By Jasmin Jackson

Law360 (January 25, 2023, 8:08 PM EST) — A New York federal judge has snuffed out a patent owner’s infringement suit against music streaming giant Tidal over a system that generates user-specific playlists, finding that the asserted claims are directed toward an abstract idea and ineligible for patenting.

U.S. District Judge Jesse Furman dismissed EscapeX IP LLC’s infringement litigation in an opinion issued Tuesday, ending claims that Tidal owner Block Inc. swiped music technology that can generate playlists based on users’ listening patterns. According to the filing, EscapeX’s asserted claims are unpatentable under the Supreme Court’s 2014 decision in Alice Corp. v. CLS Bank — which established a two-part eligibility test for technological inventions.

The Supreme Court’s Alice decision held that technology-based patents can’t be directed toward an abstract idea, requiring the systems to include an added inventive element. Judge Furman held that EscapeX’s asserted claims “are directed to the abstract idea of remotely updating content on a user device.”

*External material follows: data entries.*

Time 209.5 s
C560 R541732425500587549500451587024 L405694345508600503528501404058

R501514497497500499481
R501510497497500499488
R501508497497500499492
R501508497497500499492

“None of the patent claims, either separately or as an ordered combination, adds an inventive concept to this abstract idea,” he ruled.

In May 2022, EscapeX hit technology conglomerate Block — which had acquired Tidal for around $300 million the previous year — with a patent suit in the Southern District of New York. According to the complaint, Tidal incorporated technology that infringed a patent issued by the U.S. Patent and Trademark Office in April 2015.

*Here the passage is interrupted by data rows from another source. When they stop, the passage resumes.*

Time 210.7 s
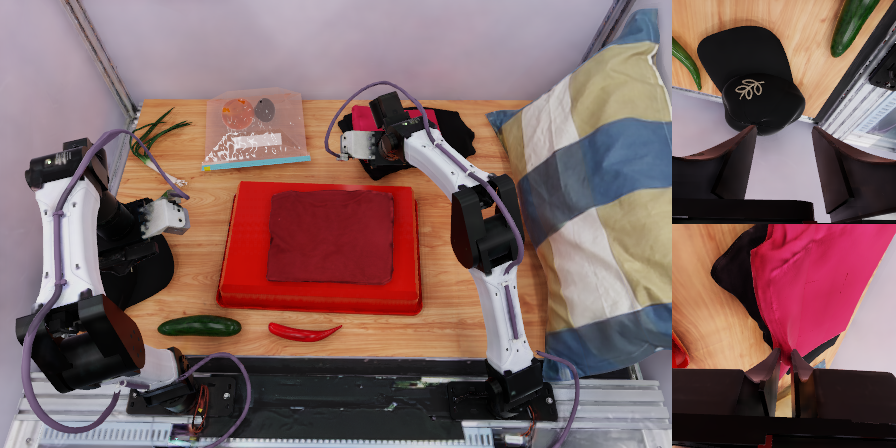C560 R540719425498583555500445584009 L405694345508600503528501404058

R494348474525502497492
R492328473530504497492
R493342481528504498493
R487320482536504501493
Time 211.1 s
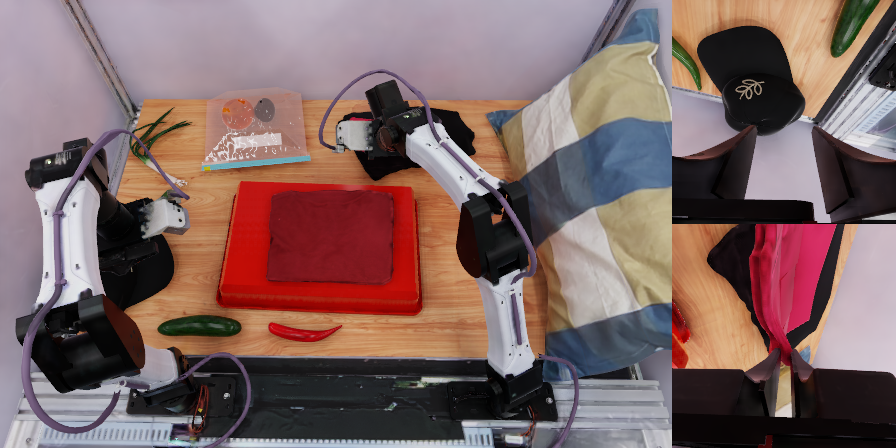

The patent owner filed an amended complaint later that month, saying the Tidal owner had directly infringed the playlist generating system as well as indirectly infringed the patent through alleged inducement.

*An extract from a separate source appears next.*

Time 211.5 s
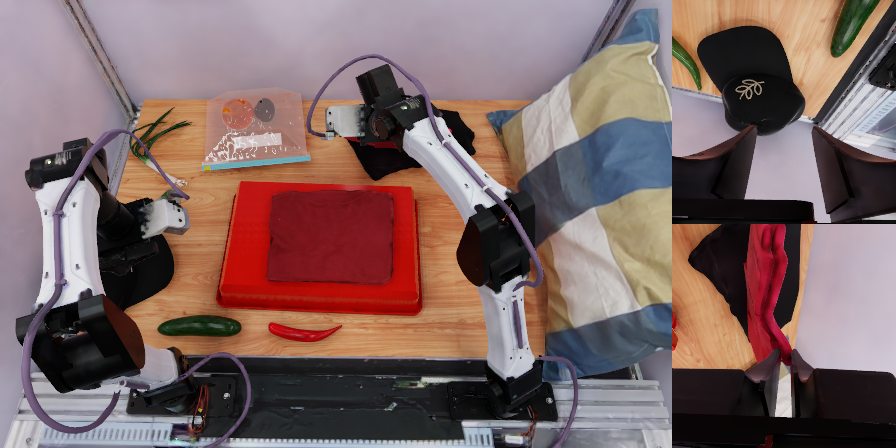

“Tidal, from at least the filing date of the lawsuit, has continued to encourage and instruct others on how to use the products showing specific intent,” EscapeX said.

Tidal urged Judge Furman to toss the suit the following August. According to the dismissal bid, the asserted system was ineligible for patenting and “merely describe their purported invention in almost entirely functional terms.”

“The patent nowhere suggests that the patentee invented any of the computer components and techniques mentioned in the specification,” Tidal said. “Music buffs have been curating and updating mixtapes of their favorite artists since at least the invention of the cassette player; the patent here simply carries out that process on a computer.”

Judge Furman agreed to ax the dispute Tuesday, also finding that the patent “describes basic computer functions — changing computer code in response to programmed instructions.”

“Lacking such specification, the claims sweep too broadly; they monopolize the result of remote control over content stored on a user device rather than claiming one way of achieving that result,” Judge Furman added.

A representative for Tidal, its counsel and counsel for Escape X did not immediately respond to requests for comment Wednesday.

The patent-in-suit is U.S. Patent No. 9,009,113.

EscapeX is represented by William P. Ramey III of Ramey LLP and David J. Hoffman of the Law Office of David J. Hoffman.

Tidal is represented by Chandrika Vira, Daniel Block, Michael Specht and William Milliken of Sterne Kessler Goldstein & Fox.

The suit is EscapeX IP LLC v. Block Inc., case number 1:22-cv-03575, in the U.S. District Court for the Southern District of New York.

–Editing by Stephen Berg.

Update: This story has been updated to reflect the current counsel for Tidal.